This weekend I was wondering if it is possible to use triangulation to pinpoint the position of an object using two ultrasonic sensors. So I made a simple robot and wrote a small program to find out. It proves this can be done.

Triangulation is a technique that uses angles or distances between points to calculate the position of these points. GPS localization for example uses triangulation. The technique is based on the law of cosines. This law allows you to calculate the angles of a triangle given the lengths of its sides. But also to calculate the length of one side given the length of the two other sides and the angle of the opposite corner. This might sound complicated, but they teach it in high school, so you might know it.

This means that a robot equipped with two US sensors can calculate the exact position of an object, provided it is in sight of these two sensors. Potentially, this could be a huge benefit. Because a single sensor has a wide (30 degrees) detection beam, giving much uncertainty about the exact location of an object. But a single sensor also deforms the apparent shape of an object. Practically this means that constructing maps using a single US sensor is impossible. Maybe, with two sensors and some triangulation a map can be constructed, as the position of the objects can be calculated.

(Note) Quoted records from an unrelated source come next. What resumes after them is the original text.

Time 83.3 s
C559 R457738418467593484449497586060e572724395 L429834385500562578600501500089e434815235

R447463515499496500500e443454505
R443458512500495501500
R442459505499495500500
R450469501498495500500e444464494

Here is a picture of the setup I used to test if it is practically possible to do this with two Lego US sensors. The sensors can be rotated as they are mounted on the shaft of a NXT motor. The sensors are constantly pointing to the object in sight. If no object is in sight the sensors point straight ahead, waiting for an object. It is clear to see from the rotation of the sensors where they are “looking” at. The effectiveness of the setup is clear to everyone.

After some tests I am pleased with the effectiveness of this setup. It is accurate up to 2-4 cm. If this is enough to produce good maps I don’t know. But it is at least effective for a whole range of other tasks. I’m thinking of shooting cannons, search missions and object avoidance. The video gives you an impression.

The effective range of the setup is limited as the picture to the right shows. I put a piece of Lego on every spot I got a successful hit. (The eleven hole beam is there for reference). It is not as wide or long as you might think. I think there are two reasons for that. the main reason is because of the low resolution of the sensor, just one cm. This causes numerical errors whose effects are small along the forward pointing axis, but that get larger to the sides. Offset error of the sensors is the second cause that limit the sideways effectiveness. Scale errors of the sensors limit the length of the effective range.

You might wonder how good a rigid setup works. Then the sensors are not allowed to rotate and home in on the object. Well, obviously the field of view is much smaller, and the sensors should be placed facing inward to maximize field of view. But I noticed that the result is less accurate and stable.

The program I wrote is very simple. It is just these two forms of the law of cosines embedded in some control structures.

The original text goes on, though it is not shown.